Muslim Denied French Citizenship for Refusing Handshake

PARIS – An Algerian Muslim woman who refused to shake hands with officials during her citizenship ceremony has been denied the French citizenship, France’s highest administrative court ruled.

The government said her behavior showed she was “not assimilated into the French community,” Agence France Press reported, quoting a ruling issued on Thursday.

The woman argued that her “religious beliefs” prevented her from shaking hands with a senior official presiding over the citizenship ceremony in the southeastern Isere region in June 2016, as well as with a local politician.

The woman, who has been married to a Frenchman since 2010, appealed the April 2017 decision, calling it an “abuse of power”.

But the Council of State, the court of the last appeal in such matters, ruled the government “had not improperly applied” the law.

With an estimated 5 million Muslims in France, the largest Muslim population in western Europe, Islam is the country’s second religion after Roman Catholicism.

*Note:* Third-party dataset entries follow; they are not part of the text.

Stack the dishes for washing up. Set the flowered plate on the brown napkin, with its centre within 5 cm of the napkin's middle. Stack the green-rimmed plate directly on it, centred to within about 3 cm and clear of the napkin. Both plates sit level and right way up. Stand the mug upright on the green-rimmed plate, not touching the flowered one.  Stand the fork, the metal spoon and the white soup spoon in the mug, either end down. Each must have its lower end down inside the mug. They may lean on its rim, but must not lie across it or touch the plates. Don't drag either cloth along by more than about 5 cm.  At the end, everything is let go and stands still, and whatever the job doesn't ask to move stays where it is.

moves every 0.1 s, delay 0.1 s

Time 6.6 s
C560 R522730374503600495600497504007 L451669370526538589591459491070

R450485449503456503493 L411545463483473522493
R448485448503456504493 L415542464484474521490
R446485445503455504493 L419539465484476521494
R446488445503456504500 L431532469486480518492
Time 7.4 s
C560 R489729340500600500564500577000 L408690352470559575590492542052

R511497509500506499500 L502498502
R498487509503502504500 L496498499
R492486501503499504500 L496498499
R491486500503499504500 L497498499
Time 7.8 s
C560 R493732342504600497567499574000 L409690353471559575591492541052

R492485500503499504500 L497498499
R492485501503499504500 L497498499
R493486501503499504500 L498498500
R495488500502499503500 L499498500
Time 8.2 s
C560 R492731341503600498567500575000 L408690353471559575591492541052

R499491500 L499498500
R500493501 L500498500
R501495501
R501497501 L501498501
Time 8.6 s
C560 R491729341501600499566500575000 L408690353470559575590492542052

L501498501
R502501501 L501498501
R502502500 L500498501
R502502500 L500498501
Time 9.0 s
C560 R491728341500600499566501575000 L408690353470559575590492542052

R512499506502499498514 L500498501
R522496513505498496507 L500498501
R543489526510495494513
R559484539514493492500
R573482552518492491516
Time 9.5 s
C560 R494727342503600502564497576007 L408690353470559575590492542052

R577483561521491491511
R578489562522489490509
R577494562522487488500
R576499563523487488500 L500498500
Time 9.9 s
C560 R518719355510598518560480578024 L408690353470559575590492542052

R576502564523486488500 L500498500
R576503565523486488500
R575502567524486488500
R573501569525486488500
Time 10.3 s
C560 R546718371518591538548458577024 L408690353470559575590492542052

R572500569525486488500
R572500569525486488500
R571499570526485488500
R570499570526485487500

Islam intends to build a community based on chastity, modesty, and bashfulness. Therefore, Islamic teachings have laid restrictions on the interaction between marriageable men and women to block all ways to evil practices. Islam takes prohibitive measures and does not wait for evil to take place.

As a practical solution for any situation Muslims may face, some scholars say that one can shake hand with a strange man who does not know your norm as long as there is no temptation.